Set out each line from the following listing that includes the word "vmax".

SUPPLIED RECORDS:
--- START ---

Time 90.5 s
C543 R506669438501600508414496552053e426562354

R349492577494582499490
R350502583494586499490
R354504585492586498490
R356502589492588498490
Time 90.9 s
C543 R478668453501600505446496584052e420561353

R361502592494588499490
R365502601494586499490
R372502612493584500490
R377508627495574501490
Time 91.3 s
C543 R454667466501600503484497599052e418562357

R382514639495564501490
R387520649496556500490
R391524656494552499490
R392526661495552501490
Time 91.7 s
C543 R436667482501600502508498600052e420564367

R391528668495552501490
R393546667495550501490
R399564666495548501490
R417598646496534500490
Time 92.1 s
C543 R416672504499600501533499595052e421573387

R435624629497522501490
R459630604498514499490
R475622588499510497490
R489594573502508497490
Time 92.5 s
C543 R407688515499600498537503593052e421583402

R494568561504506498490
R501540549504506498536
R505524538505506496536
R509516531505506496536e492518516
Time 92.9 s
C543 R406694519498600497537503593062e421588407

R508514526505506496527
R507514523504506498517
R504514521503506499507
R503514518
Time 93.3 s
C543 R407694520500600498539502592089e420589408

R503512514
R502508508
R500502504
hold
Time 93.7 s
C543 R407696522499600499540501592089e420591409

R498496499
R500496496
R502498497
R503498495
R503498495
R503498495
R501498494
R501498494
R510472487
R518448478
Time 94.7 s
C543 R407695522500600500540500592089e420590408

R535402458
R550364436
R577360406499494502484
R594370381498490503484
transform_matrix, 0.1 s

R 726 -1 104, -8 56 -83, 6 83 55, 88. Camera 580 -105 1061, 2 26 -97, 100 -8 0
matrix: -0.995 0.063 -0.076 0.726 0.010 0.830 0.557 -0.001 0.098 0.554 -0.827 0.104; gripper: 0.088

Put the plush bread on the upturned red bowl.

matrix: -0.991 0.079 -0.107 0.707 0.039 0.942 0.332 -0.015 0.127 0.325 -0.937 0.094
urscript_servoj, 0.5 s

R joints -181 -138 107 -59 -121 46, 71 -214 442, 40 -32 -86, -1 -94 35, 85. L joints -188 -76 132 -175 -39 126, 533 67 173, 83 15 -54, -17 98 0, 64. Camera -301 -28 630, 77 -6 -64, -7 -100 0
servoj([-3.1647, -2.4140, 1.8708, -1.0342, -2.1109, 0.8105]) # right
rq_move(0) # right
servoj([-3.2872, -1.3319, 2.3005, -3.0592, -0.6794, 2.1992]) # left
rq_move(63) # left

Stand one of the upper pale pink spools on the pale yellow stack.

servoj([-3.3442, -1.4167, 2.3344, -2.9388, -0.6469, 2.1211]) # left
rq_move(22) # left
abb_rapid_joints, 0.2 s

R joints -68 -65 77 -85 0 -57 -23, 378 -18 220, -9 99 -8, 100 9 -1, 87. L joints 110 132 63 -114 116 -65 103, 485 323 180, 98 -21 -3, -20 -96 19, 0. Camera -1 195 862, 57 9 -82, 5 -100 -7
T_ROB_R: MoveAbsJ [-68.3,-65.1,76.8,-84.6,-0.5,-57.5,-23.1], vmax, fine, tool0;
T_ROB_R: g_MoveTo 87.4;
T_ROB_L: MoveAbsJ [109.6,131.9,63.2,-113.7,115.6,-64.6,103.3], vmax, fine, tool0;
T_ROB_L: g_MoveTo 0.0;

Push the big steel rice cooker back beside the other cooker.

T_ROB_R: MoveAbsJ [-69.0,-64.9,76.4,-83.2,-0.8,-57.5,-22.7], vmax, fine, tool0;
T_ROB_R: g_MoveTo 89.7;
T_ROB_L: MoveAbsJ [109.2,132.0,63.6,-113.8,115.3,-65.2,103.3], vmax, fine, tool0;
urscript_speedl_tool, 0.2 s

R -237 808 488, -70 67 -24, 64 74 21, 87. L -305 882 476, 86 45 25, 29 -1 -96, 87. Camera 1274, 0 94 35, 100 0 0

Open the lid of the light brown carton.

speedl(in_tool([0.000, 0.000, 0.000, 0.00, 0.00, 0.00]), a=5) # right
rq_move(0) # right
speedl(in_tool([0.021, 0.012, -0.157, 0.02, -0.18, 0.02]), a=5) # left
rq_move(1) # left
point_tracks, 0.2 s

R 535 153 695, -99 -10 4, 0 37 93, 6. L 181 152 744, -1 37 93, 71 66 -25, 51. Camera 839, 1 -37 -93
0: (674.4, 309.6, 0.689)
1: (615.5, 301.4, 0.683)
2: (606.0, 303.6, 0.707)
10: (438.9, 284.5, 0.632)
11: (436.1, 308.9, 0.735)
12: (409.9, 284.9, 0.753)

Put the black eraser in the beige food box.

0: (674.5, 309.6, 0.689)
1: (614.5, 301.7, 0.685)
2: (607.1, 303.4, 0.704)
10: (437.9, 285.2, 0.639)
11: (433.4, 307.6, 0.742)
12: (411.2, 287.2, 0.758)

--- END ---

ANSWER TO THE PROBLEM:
T_ROB_R: MoveAbsJ [-68.3,-65.1,76.8,-84.6,-0.5,-57.5,-23.1], vmax, fine, tool0;
T_ROB_L: MoveAbsJ [109.6,131.9,63.2,-113.7,115.6,-64.6,103.3], vmax, fine, tool0;
T_ROB_R: MoveAbsJ [-69.0,-64.9,76.4,-83.2,-0.8,-57.5,-22.7], vmax, fine, tool0;
T_ROB_L: MoveAbsJ [109.2,132.0,63.6,-113.8,115.3,-65.2,103.3], vmax, fine, tool0;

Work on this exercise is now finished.